A key next step of the Human Genome Project will be the generation of a "haplotype map" of the human genome. This comprehensive resource for human biomedical research will capture the complete catalogue of the common genome ancestral segments - "haplotype blocks" - observed in the major human populations. This map will provide a new tool for scientists to scan the entire genome and identify more rapidly and effectively those genetic variations associated with disease risk and drug response in the human population. That, in turn, will help researchers develop an understanding of the complex biological processes that give rise to the disease and assist scientists in discovering treatments or cures for these illnesses. This new and exciting project is expected to be a public-private partnership and the data will be immediately and freely accessible.
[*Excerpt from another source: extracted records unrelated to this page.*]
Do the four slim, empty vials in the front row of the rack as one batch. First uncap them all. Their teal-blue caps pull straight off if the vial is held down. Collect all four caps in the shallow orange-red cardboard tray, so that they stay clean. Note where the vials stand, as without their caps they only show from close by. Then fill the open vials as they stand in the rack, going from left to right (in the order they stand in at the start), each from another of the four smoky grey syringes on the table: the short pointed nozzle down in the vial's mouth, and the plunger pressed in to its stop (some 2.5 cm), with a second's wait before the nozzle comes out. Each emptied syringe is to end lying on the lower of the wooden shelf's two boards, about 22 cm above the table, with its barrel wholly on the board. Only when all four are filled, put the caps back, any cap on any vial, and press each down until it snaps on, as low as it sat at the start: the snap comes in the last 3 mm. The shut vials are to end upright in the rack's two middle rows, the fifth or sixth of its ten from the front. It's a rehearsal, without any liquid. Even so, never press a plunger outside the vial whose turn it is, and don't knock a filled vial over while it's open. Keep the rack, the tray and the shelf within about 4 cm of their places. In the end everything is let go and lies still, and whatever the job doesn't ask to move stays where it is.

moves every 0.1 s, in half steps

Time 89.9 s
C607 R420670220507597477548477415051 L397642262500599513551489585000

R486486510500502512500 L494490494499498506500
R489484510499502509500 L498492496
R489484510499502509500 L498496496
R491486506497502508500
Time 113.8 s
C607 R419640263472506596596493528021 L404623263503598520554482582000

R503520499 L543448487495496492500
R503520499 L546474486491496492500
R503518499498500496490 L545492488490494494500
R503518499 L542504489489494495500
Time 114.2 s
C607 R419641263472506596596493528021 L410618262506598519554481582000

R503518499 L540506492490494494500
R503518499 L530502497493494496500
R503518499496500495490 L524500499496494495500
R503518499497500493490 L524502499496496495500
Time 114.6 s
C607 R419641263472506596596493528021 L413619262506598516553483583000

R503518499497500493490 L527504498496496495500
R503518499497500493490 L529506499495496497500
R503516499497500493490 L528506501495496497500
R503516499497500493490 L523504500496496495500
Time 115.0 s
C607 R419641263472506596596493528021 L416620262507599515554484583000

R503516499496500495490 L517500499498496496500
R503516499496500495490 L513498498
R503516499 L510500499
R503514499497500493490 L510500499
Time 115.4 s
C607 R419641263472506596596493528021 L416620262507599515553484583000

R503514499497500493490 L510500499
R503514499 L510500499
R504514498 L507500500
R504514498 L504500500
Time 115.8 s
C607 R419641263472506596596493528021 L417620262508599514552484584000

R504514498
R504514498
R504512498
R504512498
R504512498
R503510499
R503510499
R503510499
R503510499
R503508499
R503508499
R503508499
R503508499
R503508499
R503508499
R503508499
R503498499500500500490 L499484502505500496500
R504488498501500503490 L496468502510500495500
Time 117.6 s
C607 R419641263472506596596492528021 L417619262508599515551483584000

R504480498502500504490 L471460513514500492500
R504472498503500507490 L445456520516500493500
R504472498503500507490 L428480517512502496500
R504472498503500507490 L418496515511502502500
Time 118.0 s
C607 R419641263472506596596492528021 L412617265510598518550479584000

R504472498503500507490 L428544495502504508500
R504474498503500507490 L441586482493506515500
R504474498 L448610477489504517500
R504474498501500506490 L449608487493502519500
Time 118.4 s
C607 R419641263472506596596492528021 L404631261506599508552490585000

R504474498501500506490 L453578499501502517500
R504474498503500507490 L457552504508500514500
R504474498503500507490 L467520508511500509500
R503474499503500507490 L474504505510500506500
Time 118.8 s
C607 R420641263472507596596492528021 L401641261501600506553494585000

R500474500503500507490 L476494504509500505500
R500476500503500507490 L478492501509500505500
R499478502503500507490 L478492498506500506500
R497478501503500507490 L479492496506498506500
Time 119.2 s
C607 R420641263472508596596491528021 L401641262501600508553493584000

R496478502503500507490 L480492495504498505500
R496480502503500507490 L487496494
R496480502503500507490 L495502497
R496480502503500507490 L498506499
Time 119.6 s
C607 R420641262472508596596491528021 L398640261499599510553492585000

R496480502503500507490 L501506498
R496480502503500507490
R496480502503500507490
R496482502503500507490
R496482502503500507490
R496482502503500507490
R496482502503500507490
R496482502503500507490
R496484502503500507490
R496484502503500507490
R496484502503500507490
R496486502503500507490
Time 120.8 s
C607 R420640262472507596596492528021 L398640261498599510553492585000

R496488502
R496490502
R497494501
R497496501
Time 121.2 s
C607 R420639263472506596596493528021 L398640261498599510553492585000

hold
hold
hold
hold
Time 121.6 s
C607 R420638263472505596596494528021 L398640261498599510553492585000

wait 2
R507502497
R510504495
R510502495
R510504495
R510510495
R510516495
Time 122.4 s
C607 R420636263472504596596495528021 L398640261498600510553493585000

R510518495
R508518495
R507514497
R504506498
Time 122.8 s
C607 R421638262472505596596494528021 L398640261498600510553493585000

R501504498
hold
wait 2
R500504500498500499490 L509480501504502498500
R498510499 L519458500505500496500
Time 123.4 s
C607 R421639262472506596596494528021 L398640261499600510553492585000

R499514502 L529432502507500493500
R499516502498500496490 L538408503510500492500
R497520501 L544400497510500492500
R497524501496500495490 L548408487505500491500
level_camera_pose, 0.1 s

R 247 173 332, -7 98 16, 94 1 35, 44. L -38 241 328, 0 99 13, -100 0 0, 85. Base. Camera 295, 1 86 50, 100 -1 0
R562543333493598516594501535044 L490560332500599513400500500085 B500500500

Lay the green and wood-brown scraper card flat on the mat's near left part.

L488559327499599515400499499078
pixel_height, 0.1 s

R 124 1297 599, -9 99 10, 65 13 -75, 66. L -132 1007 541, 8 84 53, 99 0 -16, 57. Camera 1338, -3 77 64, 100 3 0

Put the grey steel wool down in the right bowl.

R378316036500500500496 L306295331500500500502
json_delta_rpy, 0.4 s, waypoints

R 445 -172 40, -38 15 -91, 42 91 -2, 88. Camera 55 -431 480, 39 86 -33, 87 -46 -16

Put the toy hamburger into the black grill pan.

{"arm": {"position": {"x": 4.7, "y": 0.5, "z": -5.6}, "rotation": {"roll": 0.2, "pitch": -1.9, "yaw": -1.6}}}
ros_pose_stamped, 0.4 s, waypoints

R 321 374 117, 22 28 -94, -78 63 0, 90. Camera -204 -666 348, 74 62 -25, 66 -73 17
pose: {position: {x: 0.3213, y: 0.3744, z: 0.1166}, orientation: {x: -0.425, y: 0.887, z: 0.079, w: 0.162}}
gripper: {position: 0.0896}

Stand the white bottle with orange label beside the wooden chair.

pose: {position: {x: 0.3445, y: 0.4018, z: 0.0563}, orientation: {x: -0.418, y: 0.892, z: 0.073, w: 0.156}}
Health Disparities Strategic Plan
From its inception NHGRI has been concerned about including individuals from various groups in its activities. As the Institute has grown in size and complexity the need for this has become even more imperative and a variety of initiatives have been started and continue to evolve to address this need. The NHGRI staff recognizes the inherent value of increasing diversity among the research workforce as well as engaging and empowering people from minority communities through joint research projects, information sharing, dialogue and the development of partnerships. In order to achieve these goals, NHGRI has developed a plan that lays out a multifaceted approach to address issues of health disparities. The plan encompasses research, training, and education/outreach activities.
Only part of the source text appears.